Really weird part is the time. Nothing should be happening at that time. I was also expecting to see UNREACHABLE in the same quantity and times as the Now REACHABLE messages. Not the case. Not even close.

Are you sure you grepped “reachable” with the case insensitive switch (-i)?

These are all of the unreachables - that was what I was hoping to see.

My train of thought is, once we know why the phones are dropping off, we can look into that and figure out what is going on.

Over on one of the PBX_In_A-Flash forums (which is Asterisk and FreePBX based) there was a thread about this particular part of the output above.

[Peers] become Unreachable when they stop responding within the allotted time to the SIP OPTIONS command. Is the trunk really talking to [the destination]? They have terminated all business.

A couple of things to try:

  1. Change QUALIFY=.[whatever]

There are three options - YES, NO, and [time]. If you are currently using “Yes”, change it to “No”. If you are using “No”, change it to 120.

  1. Are you having any DNS issues, as certainly in some versions of Asterisk, a lack of DNS resolution can cause these effects.

  2. If the problem is during times of inactivity, it could be firewall interaction on the server. Check your system’s firewall status and remember that FreePBX 13 now includes a local firewall.

No DNS issue.
Is there a way to change qualify for all extensions at the same time?
How do I make sure the FreePBX firewall is disabled?

I’m still baffled. I get some endpoints that come up and show lagged at over 3000ms. If I ping them i’m sub 1ms. I don’t think it’s a general network issue.

The PBX is running under ESXi, has been V2V from oVirt. It’s on it’s own vSwitch with a dedicated NIC. 2 CPUs, 2GB RAM. 43 endpoints. I do find the web interface a bit sluggish. RAM is running at greater than 80%. Should I give it more RAM?

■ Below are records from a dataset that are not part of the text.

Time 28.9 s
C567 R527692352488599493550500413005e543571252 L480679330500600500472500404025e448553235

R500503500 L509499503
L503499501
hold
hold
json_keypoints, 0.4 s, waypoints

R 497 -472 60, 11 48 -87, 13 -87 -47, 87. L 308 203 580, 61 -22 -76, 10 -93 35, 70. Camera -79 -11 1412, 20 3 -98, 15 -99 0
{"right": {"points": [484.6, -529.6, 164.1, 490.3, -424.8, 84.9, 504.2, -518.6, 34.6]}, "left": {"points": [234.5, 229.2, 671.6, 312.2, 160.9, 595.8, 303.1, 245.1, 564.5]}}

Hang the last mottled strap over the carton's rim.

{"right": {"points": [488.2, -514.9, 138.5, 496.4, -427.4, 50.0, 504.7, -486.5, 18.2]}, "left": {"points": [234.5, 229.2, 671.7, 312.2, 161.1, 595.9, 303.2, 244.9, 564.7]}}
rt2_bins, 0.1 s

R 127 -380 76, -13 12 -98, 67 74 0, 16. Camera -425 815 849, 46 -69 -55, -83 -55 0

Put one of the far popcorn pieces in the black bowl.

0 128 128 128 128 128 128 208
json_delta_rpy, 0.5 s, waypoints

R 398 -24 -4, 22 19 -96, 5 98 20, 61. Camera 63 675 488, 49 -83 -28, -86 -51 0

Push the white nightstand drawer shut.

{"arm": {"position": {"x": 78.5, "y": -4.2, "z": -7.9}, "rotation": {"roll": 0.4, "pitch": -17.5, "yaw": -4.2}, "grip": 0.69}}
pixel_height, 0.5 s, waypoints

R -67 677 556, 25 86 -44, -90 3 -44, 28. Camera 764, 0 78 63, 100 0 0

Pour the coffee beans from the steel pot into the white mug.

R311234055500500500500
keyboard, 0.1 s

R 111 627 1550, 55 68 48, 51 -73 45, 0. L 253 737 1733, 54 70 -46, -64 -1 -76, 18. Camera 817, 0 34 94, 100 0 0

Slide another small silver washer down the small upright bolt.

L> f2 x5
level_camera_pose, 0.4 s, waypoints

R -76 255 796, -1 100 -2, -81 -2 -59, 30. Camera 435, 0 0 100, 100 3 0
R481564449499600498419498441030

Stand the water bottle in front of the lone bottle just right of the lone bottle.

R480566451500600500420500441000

It’s a subtle point, but remember that “ping” uses ICMP as it’s protocol for testing. The problem you are seeing is in TCP. I’ve seen lots of cases where a device can ping on ICMP and be otherwise dead.

More memory might make a difference, but this problem screams network issue I’m thinking it’s something really strange in your network topology. Have you double checked to make sure the network isn’t feeding back on itself?

I’m really baffled.